Upon arrival at the Jinotega city dump, our noses were flooded with the potent smell of trash and feces. Roaming dogs were so emaciated their ribs were protruding. A plethora of flies swarmed us. To my surprise, families lived among the heaping piles of rubble. We were informed these families couldn’t find employment back in Jinotega, so they moved here to scavenge for scrap metal and any other items to sell. By the living quarters, kids were smiling and playing soccer with one another. I was absolutely flabbergasted—happiness without material comforts? What’s that? Growing up as a child of immigrants, I was indoctrinated to believe that happiness was tied to economic circumstance and the material divine. Then I caught myself looking at the soccer match and smiling too. Human resiliency is beautiful. There is nothing beautiful about poverty, but there is something remarkable about the will to persist, the ability to circumvent destitute conditions, and the propensity to cultivate joy—riveting joy in your community and between loved ones. Even years of schooling and learning two languages couldn’t have taught me what I learned that day about the human condition.

We often act like poverty is exclusive to “other,” something featured on a UNICEF advert discussing a far away land, something enigmatic that eludes the privileged, because we don’t experience it, “other” people do. Well, I come from the United States of America, the richest country in the world. Poverty—extreme poverty—like the kind I witnessed in Nicaragua exists in the United States of America. People in the United States of America also rely on selling scrap metal for sustenance. People in the United States of America also live precariously, one paycheck away from losing the roof over their heads. People in the United States of America also struggle with malnutrition and food insecurity. Poverty is not a prerogative of “other,” nor is it something we have to idly accept as inevitable or normal. To have egregious poverty exist in the richest country in the world is not only offensive, and shameful—-it is morally repugnant.

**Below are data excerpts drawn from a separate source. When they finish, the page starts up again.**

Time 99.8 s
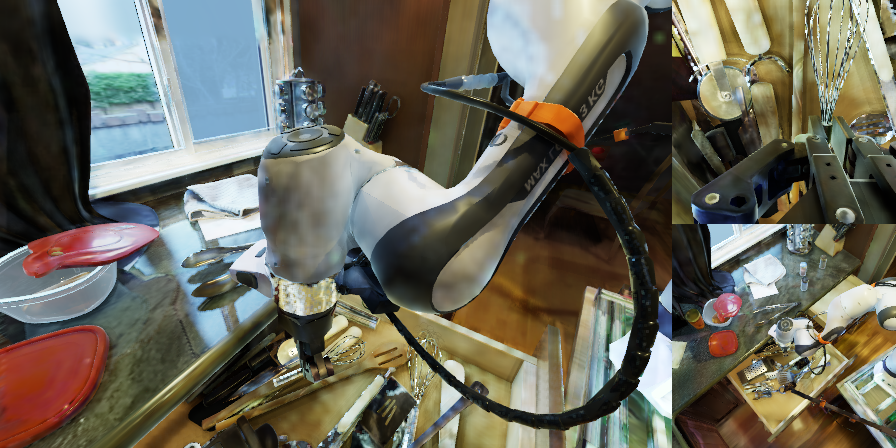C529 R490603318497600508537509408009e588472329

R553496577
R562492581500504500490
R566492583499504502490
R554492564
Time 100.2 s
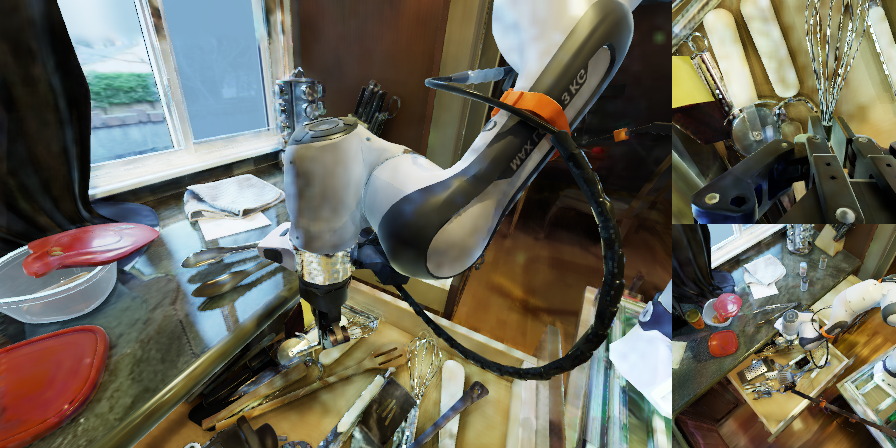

Not only is capitalism responsible for the environmental degradation of beautiful Nicaragua, capitalism cultivates, supports, and sponsors poverty. Capitalism is contingent on poverty’s existence. Low wages are necessary to maintain profitability. Coffee beans are a popular export of Nicaragua. A cup of joe will cost anywhere from $2.50 – $5.50 depending on where you are, yet coffee farmers make $1.00 – $3.00 per day, often living in poverty. The profitability of American coffee conglomerates is contingent on undercutting everybody else in the supply chain, including your coffee farmer and your barista. The wealthiest 2000 people have more aggregated wealth than the bottom 4,600,000,000 people. For reference, there are 7,800,000,000 people on this planet. This is the why, so what can we do about it

Discontent with capitalism is pervasive, and we are in dire need of a world that prioritizes human-well being and the sanctity of this Earth. The capitalist culture of consumption does not provide meaningful sustenance for large numbers of people, so we must ask ourselves: what brings us joy? True, riveting joy? Is it something new picked off the catalogue, or is it the people we’ve always had? We must focus on equality as the driver of prosperity. We need to give workers a just return on their investment for their arduous labor, time, and commitment. Abolishing the practice that shareholders are the only constituents of business that matter can help with that. Employees matter, every single one of them, from the farmer to the barista to the janitor. Another tangible strategy for greater equality is to unionize: allow workers to have their fundamental right to bargain collectively against intuitions of extortion. We need a complete reframing of the tax codification. The list of viable solutions goes on and all of them have the potential to materialize if we demand for it.